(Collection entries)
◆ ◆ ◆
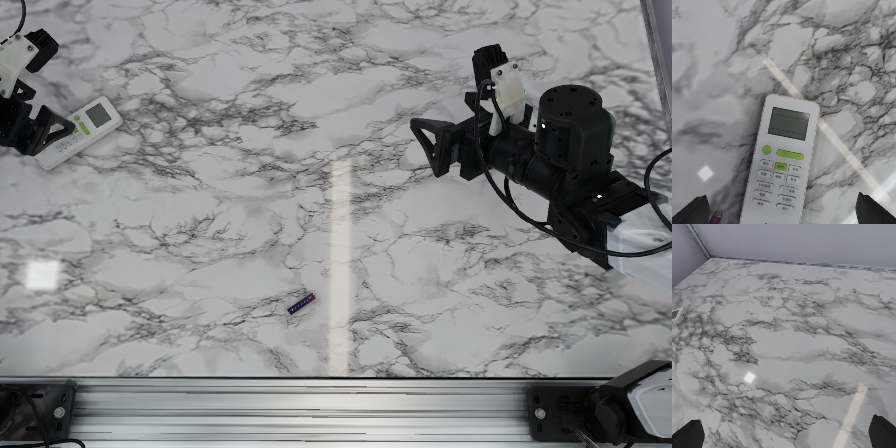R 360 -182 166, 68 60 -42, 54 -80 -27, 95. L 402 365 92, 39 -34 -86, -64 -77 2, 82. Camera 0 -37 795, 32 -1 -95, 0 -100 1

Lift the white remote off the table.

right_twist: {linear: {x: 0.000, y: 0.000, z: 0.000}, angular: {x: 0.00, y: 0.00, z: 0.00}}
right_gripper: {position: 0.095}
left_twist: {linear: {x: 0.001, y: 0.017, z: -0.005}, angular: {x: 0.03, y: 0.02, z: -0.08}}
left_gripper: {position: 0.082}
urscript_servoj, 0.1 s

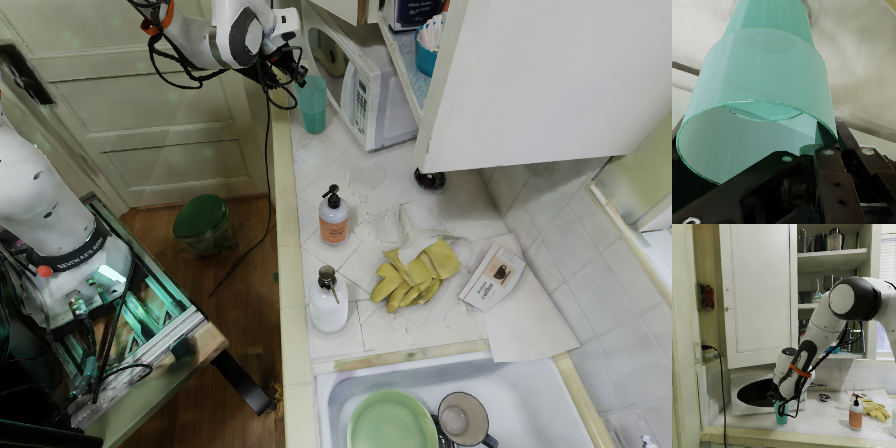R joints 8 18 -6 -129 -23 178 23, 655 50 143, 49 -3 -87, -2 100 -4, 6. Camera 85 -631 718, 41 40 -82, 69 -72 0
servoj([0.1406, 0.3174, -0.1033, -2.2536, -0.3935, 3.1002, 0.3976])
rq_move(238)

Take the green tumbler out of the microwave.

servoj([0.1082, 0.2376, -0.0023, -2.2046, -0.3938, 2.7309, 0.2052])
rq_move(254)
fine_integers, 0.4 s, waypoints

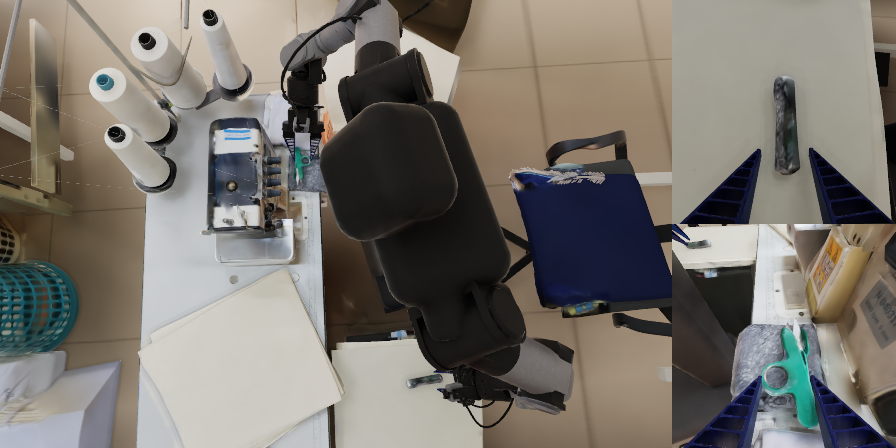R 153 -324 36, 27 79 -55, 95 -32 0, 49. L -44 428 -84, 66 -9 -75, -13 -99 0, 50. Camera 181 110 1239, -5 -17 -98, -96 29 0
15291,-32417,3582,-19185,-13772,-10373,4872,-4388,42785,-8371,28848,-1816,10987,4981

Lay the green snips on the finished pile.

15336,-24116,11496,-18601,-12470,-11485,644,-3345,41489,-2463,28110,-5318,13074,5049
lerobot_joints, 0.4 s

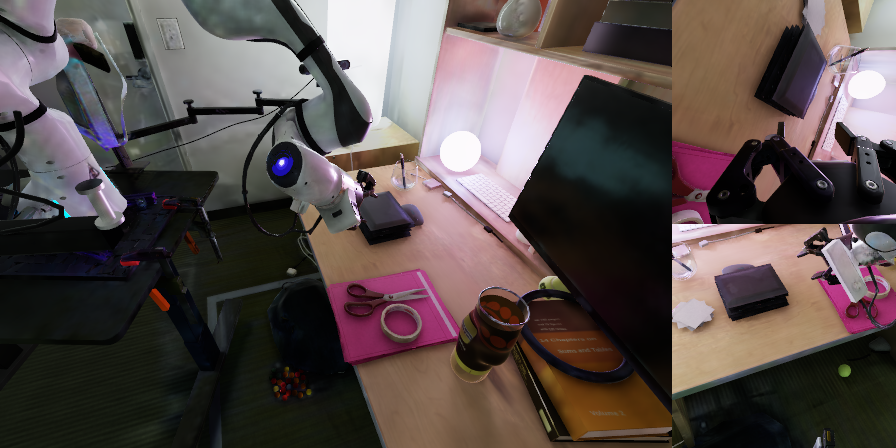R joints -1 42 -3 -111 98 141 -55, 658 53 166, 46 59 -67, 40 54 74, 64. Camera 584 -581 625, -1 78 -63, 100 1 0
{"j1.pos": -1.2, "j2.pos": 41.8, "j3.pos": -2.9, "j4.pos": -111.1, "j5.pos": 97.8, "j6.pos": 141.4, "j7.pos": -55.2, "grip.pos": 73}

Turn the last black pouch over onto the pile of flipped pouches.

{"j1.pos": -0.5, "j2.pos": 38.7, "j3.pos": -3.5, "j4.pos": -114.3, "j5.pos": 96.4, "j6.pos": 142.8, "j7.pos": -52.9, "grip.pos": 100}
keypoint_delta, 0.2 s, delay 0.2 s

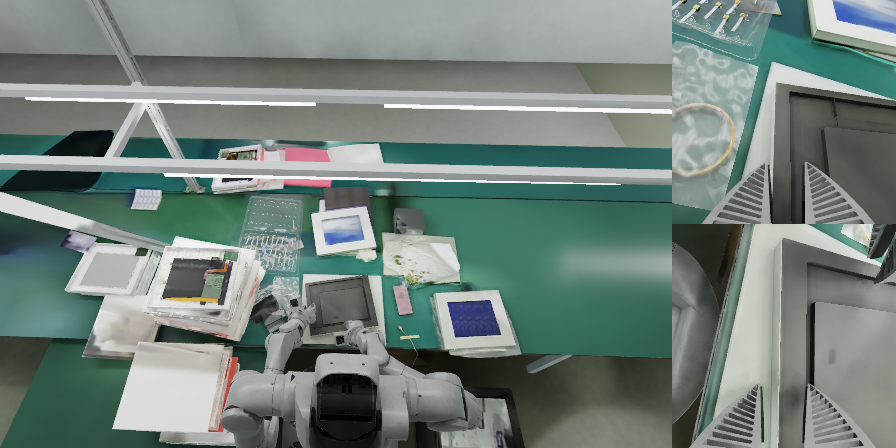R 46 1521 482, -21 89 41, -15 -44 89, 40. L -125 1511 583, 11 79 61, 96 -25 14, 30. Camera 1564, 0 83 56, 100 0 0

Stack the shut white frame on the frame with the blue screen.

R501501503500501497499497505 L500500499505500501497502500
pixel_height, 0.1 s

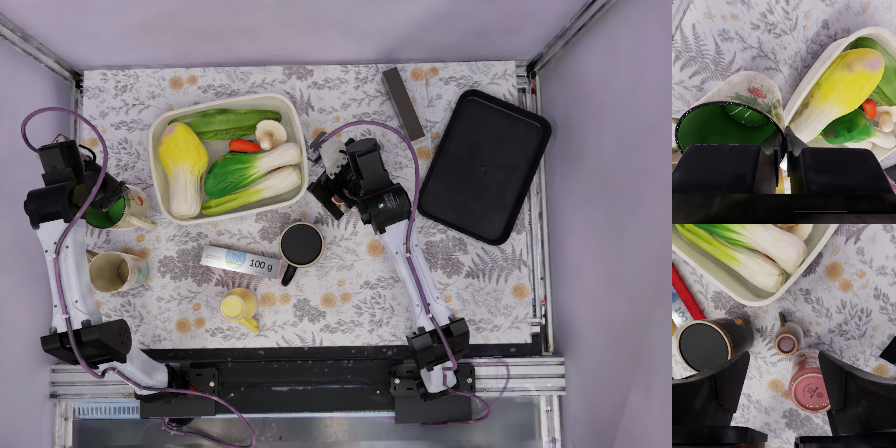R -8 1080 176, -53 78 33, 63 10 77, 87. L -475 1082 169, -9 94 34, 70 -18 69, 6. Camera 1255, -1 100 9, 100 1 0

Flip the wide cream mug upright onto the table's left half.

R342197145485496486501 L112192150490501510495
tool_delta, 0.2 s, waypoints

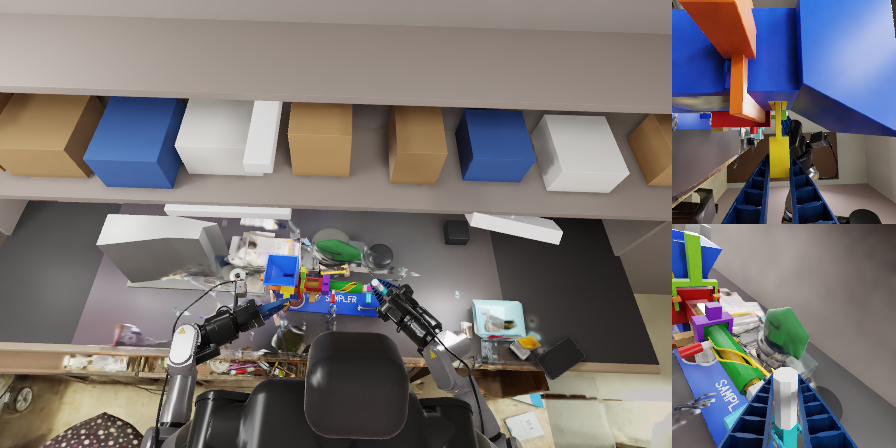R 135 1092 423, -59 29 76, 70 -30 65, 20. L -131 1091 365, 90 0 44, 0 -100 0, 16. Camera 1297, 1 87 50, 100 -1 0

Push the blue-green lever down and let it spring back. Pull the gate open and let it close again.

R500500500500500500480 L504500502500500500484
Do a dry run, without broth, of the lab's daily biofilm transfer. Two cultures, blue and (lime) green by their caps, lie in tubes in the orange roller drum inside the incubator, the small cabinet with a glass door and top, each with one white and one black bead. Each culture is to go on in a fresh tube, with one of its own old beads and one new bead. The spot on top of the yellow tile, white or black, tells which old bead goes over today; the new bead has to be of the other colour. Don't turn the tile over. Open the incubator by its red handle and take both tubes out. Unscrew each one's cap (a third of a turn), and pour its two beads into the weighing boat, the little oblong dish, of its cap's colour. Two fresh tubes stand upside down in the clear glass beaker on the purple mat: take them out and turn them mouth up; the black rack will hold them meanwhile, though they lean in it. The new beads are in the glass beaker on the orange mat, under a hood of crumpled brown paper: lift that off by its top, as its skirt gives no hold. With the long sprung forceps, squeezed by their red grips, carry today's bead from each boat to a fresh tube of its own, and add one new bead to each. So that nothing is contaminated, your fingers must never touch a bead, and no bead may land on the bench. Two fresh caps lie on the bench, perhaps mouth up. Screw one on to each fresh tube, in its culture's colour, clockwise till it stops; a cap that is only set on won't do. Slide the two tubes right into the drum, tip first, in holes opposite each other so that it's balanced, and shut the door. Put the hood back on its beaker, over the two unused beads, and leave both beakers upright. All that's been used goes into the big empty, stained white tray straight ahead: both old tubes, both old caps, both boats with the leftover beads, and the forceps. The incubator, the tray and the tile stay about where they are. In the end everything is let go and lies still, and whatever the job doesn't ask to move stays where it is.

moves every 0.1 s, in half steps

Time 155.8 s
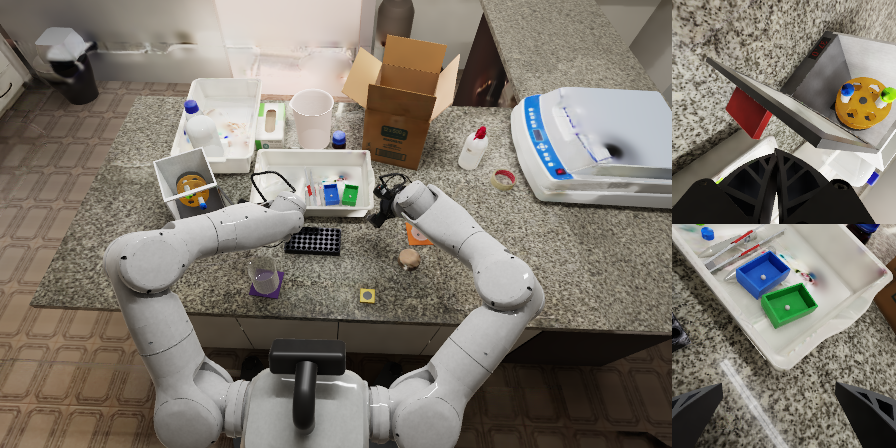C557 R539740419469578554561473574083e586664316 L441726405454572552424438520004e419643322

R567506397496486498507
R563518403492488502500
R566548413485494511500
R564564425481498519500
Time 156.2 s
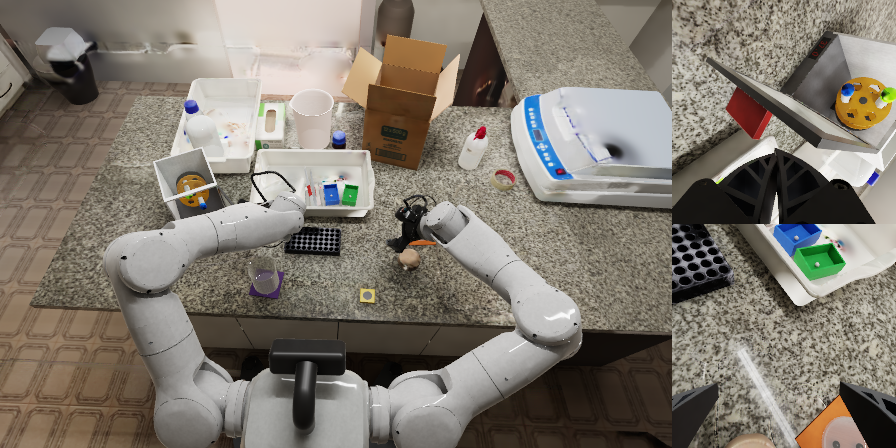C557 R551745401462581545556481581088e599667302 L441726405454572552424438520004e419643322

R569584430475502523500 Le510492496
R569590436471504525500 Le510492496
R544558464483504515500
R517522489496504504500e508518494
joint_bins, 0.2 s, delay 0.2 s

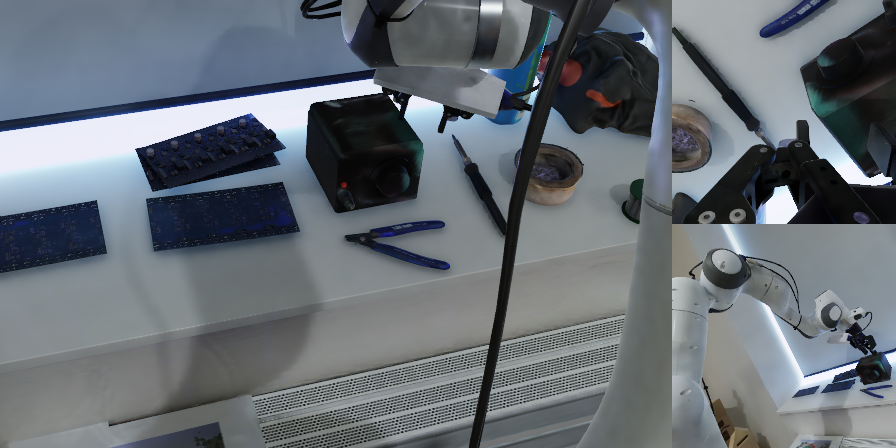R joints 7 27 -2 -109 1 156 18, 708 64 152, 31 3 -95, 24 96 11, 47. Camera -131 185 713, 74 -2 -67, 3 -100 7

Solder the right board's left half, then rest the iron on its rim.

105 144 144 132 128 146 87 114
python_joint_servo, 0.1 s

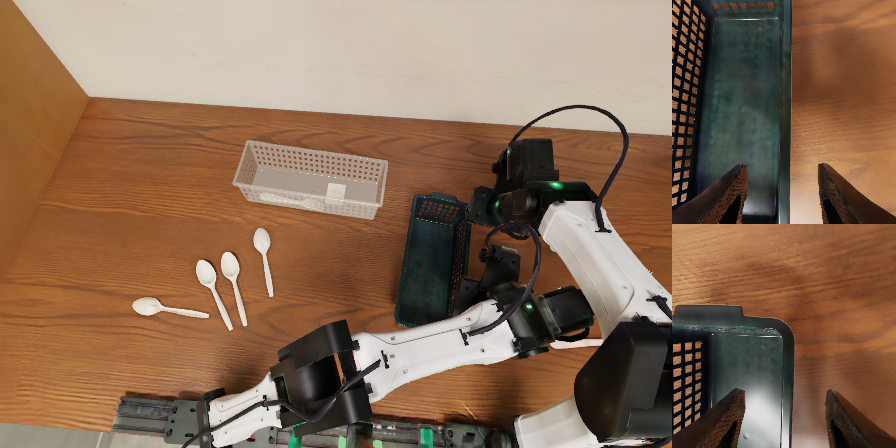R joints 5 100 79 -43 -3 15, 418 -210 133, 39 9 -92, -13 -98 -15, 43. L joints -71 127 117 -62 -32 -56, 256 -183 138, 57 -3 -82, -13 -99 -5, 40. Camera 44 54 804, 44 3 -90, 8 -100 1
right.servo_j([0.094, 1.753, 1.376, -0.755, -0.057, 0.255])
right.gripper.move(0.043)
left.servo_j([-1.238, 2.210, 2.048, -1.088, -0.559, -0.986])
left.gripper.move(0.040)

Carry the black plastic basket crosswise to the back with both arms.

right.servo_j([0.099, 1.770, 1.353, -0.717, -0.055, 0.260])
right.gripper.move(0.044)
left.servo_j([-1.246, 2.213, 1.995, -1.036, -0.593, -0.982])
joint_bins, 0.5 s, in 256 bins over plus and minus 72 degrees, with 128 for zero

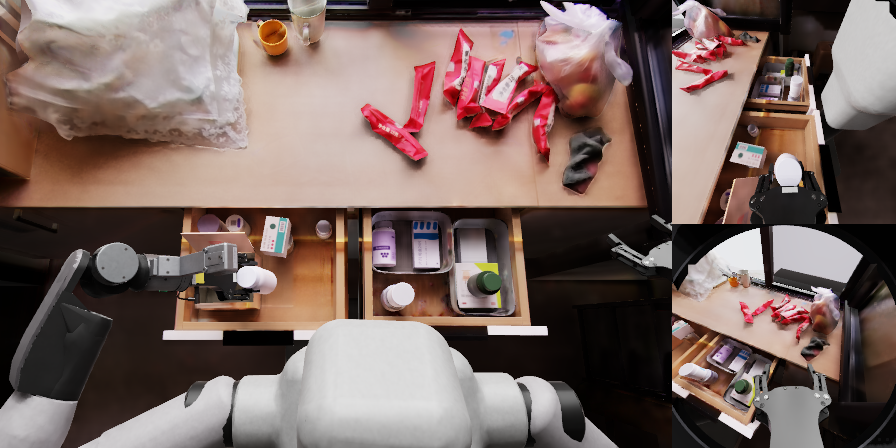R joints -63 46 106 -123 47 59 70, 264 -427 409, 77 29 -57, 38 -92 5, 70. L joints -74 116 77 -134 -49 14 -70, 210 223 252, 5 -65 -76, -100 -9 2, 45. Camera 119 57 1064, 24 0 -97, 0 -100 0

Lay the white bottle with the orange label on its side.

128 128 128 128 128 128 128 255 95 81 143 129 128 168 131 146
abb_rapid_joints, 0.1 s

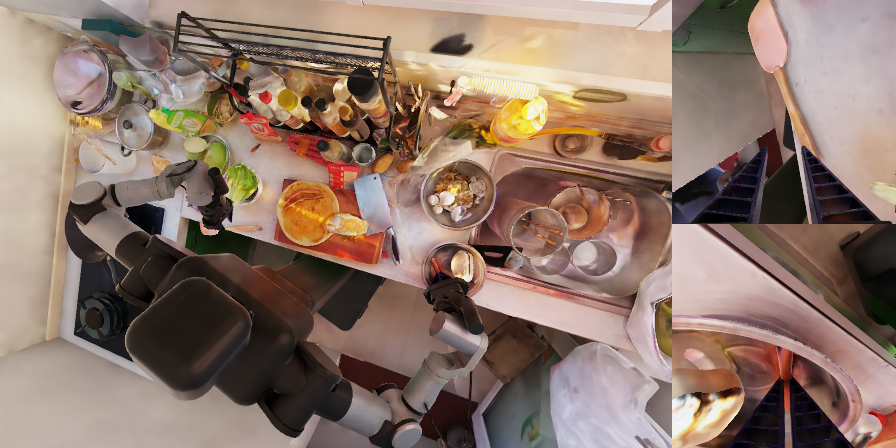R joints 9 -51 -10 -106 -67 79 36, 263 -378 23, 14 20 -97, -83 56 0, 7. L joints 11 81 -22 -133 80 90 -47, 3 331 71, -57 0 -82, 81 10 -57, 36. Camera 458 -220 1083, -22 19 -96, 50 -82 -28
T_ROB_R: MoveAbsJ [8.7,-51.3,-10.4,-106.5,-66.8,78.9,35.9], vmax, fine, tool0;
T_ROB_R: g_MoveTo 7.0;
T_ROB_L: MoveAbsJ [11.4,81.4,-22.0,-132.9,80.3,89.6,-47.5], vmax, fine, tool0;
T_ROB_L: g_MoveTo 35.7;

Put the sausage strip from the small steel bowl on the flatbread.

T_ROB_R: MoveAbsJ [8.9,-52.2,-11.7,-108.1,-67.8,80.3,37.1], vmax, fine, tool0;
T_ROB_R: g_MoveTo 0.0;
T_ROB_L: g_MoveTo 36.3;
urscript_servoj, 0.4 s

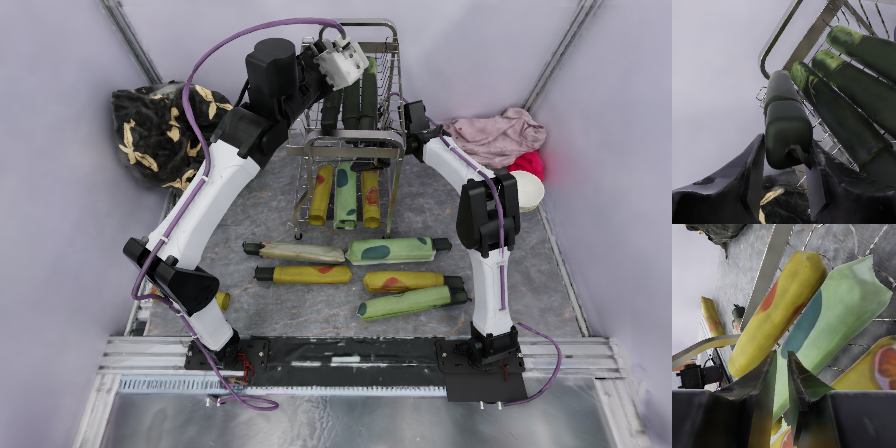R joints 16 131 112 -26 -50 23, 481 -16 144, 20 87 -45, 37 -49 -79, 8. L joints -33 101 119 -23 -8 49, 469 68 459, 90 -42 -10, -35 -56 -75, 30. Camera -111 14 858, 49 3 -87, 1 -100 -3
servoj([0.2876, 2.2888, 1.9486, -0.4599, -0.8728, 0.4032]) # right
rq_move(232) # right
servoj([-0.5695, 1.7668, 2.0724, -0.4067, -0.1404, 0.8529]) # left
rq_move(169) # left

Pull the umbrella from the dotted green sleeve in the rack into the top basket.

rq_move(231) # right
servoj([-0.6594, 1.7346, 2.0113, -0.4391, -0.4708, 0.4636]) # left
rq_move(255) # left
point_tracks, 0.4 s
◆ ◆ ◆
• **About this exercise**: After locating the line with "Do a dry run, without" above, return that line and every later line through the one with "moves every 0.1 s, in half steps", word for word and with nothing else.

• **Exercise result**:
Do a dry run, without broth, of the lab's daily biofilm transfer. Two cultures, blue and (lime) green by their caps, lie in tubes in the orange roller drum inside the incubator, the small cabinet with a glass door and top, each with one white and one black bead. Each culture is to go on in a fresh tube, with one of its own old beads and one new bead. The spot on top of the yellow tile, white or black, tells which old bead goes over today; the new bead has to be of the other colour. Don't turn the tile over. Open the incubator by its red handle and take both tubes out. Unscrew each one's cap (a third of a turn), and pour its two beads into the weighing boat, the little oblong dish, of its cap's colour. Two fresh tubes stand upside down in the clear glass beaker on the purple mat: take them out and turn them mouth up; the black rack will hold them meanwhile, though they lean in it. The new beads are in the glass beaker on the orange mat, under a hood of crumpled brown paper: lift that off by its top, as its skirt gives no hold. With the long sprung forceps, squeezed by their red grips, carry today's bead from each boat to a fresh tube of its own, and add one new bead to each. So that nothing is contaminated, your fingers must never touch a bead, and no bead may land on the bench. Two fresh caps lie on the bench, perhaps mouth up. Screw one on to each fresh tube, in its culture's colour, clockwise till it stops; a cap that is only set on won't do. Slide the two tubes right into the drum, tip first, in holes opposite each other so that it's balanced, and shut the door. Put the hood back on its beaker, over the two unused beads, and leave both beakers upright. All that's been used goes into the big empty, stained white tray straight ahead: both old tubes, both old caps, both boats with the leftover beads, and the forceps. The incubator, the tray and the tile stay about where they are. In the end everything is let go and lies still, and whatever the job doesn't ask to move stays where it is.

moves every 0.1 s, in half steps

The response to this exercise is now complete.